Update, 7:15pm:  We caught up with Captain Daniel Perea of SFPD’s Mission Station to get more information regarding last night’s Jane Warner Plaza stabbing.

First and foremost, “the victim in stable condition now,” said Perea.

According to the police captain, the stabbing was a completely random act of violence.

“My understanding is that the victim and the friend he was with, who became a witness unfortunately, were there minding their own business when this guy walks over and he’s basically shouting and yelling at nobody in particular, which indicates maybe he’s having some mental health issues,” said Perea. “Then suddenly, he turns and sees these two guys and for whatever reason, his attention is now on them and he goes after one of the victims so suddenly that they don’t have an opportunity to retreat or defend themselves or do anything.”

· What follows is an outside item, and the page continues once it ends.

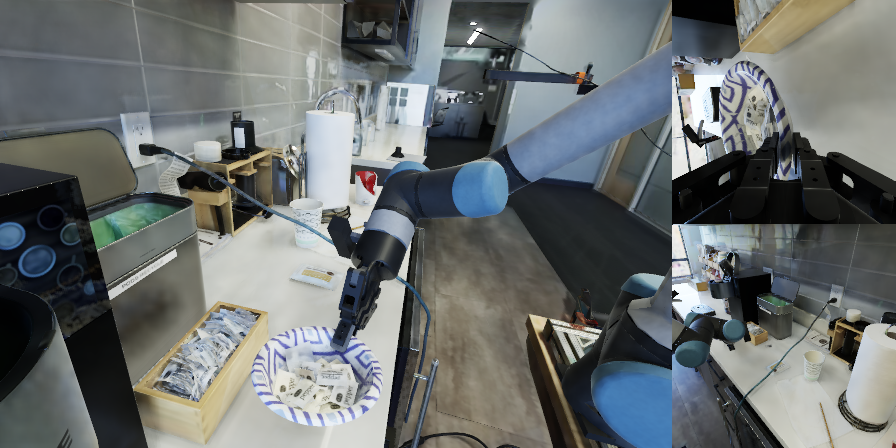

The suspect, named by Perea as 52-year-old male Mark Arroyo, then pulled out a knife and stabbed the victim in the neck.

When asked about the Arroyo, who is in custody and who has been charged with attempted murder, Perea said that he didn’t know anything about the suspect’s housing situation. “What I do know,” said the captain, “is I’m glad the victim is okay, and I’m glad that the officers were so close so they could intervene as quickly as they did.”

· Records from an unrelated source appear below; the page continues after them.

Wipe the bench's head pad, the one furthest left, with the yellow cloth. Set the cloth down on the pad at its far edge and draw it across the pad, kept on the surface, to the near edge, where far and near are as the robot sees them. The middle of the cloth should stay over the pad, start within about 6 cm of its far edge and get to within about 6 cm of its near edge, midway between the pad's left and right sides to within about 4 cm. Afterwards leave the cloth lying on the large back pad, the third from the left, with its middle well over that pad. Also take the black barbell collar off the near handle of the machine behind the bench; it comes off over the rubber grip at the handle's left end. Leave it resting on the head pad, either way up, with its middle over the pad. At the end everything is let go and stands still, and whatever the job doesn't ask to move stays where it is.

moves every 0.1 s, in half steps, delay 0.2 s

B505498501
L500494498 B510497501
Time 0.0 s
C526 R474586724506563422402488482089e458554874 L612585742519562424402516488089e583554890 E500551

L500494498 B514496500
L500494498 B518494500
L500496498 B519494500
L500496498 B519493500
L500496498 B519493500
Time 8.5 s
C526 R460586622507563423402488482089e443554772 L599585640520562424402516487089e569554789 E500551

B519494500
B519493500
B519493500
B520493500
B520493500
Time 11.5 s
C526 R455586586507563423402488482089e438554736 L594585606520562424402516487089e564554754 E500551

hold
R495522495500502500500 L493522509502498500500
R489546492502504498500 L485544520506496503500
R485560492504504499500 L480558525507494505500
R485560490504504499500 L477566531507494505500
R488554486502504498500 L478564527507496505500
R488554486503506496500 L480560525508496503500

The officers who responded to the 911 call managed to take the suspect into custody without incident. “We’re trained to de-escalate things and talk to people and recognize when people are having mental health crises,” said Perea. “But in the moment, [last night’s incident was] a clear and present threat to [the officer’s] safety.”

“[The suspect] had already attacked somebody, right there, knife still in his hand, and fortunately he surrendered the knife, got down on the ground, and followed orders,” Perea said. He was taken into custody, and now he’ll have to have his day in court.”

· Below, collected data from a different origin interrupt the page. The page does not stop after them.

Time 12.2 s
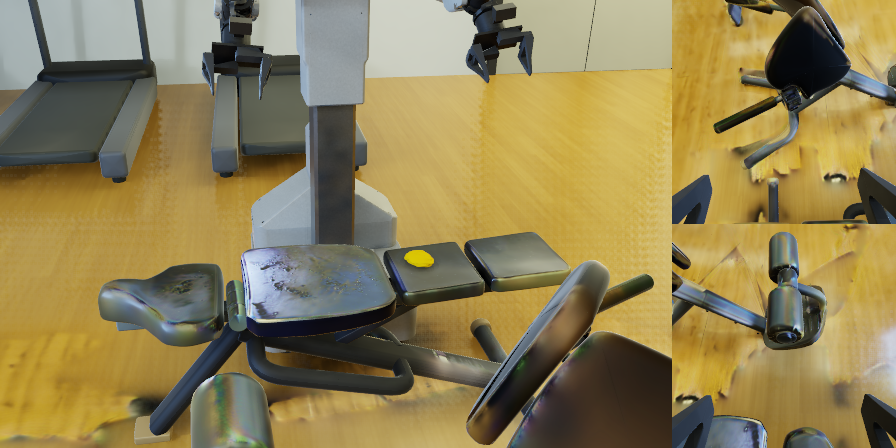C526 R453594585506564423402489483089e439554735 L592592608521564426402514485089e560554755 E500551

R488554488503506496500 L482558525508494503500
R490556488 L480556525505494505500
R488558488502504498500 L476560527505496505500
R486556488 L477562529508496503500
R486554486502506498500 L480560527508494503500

Perea stressed that overall, the Castro is "a pretty safe place.”

“We have our fights and somebody grabs somebody’s iPhone and that kind of thing. It’s a pretty safe place, so this [stabbing] is a pretty concerning incident for the neighborhood.”

When asked about safety specifically at Jane Warner Plaza, and in light of another stabbing that took place in the plaza last year, Perea told us that he’s working to increase the frequency of his officer’s presence around the neighborhood.

“I’m trying to increase the frequency of the presence of cops out there on the street interacting with people,” Perea said. “I think the way Jane Warner Plaza looks now opposed to the way it looked when I first took over a couple of years ago, there’s a night and day difference there. Part of that is about presence, part of that is about the Castro Business District and Castro Merchants’ Association doing things to help activate that space, and certainly with a lot of support and attention from Supervisor Wiener talking about the issues there.”

Perea went onto say that “it’s a public space and people are free to gather there. Sometimes we get people to say ‘we don’t like the way those people look.’ For us, it’s not about appearance or someone’s perceptions of somebody else: it’s about their activity. Are they doing something that’s illegal? Are they smoking in the plaza, which you can’t do. Is the dog off leash? Do they have open containers?”

It’s about “striking a balance between public safety and also preserving the rights of people’s constitutional rights,” Perea said. “People have the right to gather in a public place. We’re working on that and I’m constantly doing my best to increase the frequency and ramp up our engagement out there.”